Last week's discussion mostly focused on how much thinking about gender has changed since 1969, and what role Le Guin's novel may have played in those changes. Here's a factoid: we learned on Twitter last week that Rebecca Sugar, the creator of the beautifully queer TV series "Steven Universe," frequently tells interviewers that Left Hand is her favorite book. Dare we hope for an Easter egg scene of the character Stevonnie reading the novel with a highlighter?

This week, while we'll definitely keep talking gender -- how can we not?! -- we'll also look at some other themes, also too.
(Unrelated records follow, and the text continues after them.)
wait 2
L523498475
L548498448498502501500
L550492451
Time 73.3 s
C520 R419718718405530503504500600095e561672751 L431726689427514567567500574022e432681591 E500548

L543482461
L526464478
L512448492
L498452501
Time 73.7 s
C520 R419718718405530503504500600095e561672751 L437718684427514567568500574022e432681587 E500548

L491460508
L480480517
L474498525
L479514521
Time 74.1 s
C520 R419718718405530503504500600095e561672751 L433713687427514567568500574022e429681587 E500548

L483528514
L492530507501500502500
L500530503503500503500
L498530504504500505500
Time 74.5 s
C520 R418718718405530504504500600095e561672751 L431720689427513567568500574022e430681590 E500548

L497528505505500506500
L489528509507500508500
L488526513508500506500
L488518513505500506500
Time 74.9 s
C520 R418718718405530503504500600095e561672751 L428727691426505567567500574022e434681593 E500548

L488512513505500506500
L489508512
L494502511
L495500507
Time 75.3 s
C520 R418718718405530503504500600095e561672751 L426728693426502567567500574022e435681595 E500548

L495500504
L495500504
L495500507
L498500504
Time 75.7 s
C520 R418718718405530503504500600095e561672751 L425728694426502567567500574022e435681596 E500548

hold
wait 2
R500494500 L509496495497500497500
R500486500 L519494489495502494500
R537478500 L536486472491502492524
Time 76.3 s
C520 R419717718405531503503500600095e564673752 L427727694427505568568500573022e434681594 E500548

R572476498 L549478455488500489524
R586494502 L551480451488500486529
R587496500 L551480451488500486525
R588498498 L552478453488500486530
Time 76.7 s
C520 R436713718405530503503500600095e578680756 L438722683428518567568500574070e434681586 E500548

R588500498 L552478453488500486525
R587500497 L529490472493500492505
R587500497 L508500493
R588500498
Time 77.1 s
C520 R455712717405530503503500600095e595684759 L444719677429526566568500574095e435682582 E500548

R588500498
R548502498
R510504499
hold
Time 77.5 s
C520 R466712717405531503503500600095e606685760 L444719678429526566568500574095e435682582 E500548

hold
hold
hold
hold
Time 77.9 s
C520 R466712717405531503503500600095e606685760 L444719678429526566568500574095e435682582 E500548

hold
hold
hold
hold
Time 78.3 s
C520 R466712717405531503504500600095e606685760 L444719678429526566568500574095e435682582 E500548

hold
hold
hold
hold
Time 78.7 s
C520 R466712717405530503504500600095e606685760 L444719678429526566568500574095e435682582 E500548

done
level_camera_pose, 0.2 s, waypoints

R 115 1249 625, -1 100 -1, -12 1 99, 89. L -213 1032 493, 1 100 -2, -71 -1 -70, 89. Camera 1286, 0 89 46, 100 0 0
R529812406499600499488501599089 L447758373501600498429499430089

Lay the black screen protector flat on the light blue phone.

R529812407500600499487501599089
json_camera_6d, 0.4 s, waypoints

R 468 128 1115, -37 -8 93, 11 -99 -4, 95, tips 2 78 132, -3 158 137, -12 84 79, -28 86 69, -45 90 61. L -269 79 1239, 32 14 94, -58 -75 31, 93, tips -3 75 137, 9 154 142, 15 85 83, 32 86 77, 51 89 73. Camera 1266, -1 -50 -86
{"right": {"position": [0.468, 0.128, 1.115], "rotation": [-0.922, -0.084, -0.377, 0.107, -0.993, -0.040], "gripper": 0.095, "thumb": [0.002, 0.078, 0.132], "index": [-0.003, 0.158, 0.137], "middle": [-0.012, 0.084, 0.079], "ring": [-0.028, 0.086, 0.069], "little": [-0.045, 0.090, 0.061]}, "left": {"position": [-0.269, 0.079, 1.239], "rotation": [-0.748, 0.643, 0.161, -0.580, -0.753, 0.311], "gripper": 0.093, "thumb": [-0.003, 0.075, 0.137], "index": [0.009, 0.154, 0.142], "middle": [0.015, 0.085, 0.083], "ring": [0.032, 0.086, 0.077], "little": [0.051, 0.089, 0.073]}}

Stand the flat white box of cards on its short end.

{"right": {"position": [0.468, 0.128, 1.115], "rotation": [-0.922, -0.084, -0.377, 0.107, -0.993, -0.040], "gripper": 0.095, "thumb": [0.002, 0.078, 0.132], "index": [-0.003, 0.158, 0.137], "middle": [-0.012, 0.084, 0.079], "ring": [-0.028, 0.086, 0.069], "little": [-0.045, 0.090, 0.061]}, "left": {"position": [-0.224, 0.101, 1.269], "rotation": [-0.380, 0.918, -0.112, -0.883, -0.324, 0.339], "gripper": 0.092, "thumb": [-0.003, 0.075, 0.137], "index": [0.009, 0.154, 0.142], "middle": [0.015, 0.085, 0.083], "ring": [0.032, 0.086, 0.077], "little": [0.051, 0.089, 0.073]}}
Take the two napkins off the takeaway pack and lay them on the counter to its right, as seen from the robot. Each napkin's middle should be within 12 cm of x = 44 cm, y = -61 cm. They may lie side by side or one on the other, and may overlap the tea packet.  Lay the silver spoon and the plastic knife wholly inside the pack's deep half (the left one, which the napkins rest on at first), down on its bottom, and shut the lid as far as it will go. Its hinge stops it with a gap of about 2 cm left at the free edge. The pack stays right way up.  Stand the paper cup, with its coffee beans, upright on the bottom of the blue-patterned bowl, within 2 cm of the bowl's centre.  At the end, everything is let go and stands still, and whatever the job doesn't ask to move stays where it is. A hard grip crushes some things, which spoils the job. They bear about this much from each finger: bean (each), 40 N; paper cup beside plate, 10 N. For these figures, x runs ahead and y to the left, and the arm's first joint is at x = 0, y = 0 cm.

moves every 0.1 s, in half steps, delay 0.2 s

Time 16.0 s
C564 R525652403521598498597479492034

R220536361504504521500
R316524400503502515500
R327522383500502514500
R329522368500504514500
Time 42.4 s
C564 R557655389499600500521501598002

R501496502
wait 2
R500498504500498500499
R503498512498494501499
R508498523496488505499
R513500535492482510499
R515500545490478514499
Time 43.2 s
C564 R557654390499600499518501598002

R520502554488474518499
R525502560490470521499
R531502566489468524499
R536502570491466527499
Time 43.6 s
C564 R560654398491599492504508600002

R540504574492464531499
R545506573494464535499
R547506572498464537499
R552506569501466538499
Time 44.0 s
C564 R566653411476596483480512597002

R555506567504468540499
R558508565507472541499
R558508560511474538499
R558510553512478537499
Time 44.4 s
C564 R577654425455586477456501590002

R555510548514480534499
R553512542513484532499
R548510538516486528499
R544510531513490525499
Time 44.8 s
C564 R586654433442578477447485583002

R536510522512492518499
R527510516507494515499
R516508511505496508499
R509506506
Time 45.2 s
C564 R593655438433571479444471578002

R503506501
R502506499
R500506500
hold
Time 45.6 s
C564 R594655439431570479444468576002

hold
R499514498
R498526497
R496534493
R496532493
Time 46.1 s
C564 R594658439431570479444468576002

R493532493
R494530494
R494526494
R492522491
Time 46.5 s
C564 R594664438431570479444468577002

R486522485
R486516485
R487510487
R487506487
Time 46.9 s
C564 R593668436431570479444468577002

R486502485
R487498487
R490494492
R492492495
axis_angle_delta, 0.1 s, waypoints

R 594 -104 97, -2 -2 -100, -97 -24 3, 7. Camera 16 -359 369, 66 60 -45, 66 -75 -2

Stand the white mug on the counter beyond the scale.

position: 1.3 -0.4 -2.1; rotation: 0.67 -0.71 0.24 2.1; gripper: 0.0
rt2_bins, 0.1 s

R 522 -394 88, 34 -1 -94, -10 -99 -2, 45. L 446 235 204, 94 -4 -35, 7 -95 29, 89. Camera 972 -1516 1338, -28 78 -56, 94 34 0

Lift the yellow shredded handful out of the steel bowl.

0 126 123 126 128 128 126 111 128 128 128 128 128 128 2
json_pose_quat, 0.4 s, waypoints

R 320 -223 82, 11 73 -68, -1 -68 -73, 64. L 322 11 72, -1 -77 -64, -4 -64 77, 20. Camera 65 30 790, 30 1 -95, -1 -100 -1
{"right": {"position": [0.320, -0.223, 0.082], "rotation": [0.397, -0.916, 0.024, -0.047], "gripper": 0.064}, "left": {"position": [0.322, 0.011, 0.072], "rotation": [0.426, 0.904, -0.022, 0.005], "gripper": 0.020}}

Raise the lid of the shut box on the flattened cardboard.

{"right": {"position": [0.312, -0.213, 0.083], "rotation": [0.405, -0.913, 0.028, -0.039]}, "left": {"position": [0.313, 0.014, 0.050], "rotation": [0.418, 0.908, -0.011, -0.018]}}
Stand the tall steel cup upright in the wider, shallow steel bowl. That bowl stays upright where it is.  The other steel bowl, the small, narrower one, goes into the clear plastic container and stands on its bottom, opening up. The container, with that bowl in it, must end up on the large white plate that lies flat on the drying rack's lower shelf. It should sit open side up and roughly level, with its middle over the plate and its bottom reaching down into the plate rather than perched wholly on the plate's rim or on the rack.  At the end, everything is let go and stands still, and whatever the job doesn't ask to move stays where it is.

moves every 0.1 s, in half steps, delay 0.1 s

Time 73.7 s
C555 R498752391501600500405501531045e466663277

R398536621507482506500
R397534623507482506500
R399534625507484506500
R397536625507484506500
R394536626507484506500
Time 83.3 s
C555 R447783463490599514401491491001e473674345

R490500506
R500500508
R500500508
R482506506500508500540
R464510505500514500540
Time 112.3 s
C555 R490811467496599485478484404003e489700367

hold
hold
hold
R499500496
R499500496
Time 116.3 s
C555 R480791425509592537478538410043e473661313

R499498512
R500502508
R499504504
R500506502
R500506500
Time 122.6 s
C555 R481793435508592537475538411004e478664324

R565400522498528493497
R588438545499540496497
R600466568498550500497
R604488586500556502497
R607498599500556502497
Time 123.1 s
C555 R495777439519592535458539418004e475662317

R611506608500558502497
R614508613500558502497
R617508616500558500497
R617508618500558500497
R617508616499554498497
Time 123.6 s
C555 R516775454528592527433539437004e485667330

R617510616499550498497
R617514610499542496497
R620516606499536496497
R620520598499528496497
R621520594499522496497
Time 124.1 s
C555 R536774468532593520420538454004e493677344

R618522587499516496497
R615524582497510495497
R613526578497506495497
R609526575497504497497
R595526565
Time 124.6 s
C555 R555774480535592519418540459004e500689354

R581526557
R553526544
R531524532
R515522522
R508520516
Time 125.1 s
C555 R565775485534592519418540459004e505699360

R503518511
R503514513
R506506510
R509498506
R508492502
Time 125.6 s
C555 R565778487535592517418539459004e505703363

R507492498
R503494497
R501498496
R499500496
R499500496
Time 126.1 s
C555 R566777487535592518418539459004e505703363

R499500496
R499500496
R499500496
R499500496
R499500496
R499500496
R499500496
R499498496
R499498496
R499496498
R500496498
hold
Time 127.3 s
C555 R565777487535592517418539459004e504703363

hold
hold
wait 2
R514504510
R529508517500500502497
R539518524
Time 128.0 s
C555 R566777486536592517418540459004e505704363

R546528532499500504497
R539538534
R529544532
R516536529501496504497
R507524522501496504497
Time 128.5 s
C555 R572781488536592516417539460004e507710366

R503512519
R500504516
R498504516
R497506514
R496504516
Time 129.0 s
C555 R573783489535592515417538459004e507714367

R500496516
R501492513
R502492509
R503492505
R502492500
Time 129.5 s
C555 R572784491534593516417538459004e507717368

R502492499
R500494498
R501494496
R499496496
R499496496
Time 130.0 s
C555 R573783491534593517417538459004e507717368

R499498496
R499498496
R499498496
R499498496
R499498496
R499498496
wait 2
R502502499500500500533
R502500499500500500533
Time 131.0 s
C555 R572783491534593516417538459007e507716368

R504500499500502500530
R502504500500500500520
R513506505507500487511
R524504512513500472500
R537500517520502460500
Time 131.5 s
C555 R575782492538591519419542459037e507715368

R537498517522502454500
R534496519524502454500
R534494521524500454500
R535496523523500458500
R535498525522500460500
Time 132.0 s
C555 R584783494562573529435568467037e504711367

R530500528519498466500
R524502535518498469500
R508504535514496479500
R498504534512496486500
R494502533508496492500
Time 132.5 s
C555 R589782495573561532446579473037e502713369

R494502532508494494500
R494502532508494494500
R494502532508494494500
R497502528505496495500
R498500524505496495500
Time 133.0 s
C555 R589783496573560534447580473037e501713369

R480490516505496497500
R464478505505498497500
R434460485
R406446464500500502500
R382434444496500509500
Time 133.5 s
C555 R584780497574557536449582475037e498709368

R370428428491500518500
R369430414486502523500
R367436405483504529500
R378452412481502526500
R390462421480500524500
Like the novel's not incidental discussion of the linkage of environment and society, questions of patriotism and loyalty, and of course race: apart from knowing they're out on other planets somewhere, there aren't any white people in this book.

The novel centers on two central characters: Genly Ai, the envoy to Gethen from the Ekumen, an interplanetary coalition of worlds; and Estraven, a Gethenian noble from one of the planet's two largest nations. Much of the plot involves Ai trying to convince the Gethenians that there really is a federation of worlds to join, and that its intentions are benign. The one person on Gethen who really believes in Ai's mission is Estraven, and wouldn't you know it, Genly Ai doesn't trust Estraven one whit.

As several readers noted last week, Genly is a staggeringly unreliable narrator, but Le Guin is tricky about that: since he's also the primary narrator for the first half of the book and we're seeing this new world through his eyes, some of his misreadings of what's going on around him may be missed on a first reading. His discomfort at the genderless Gethenians comes through all too clearly -- he's an open sexist. But it's easier to miss his obliviousness to how he's being manipulated by political factions in both major Gethenian states, the fractious monarchy Karhide, and the police-state bureaucracy Orgoreyn.

For his attempts to promote Genly's cause, Estraven, Karhide's prime minister as the novel opens, is exiled by the mad Karhidish king. Genly, who really doesn't know how to read people, mistakes Estraven's attempt to warn him about the king, and thinks Estraven has betrayed him. He's kind of a terrible diplomat.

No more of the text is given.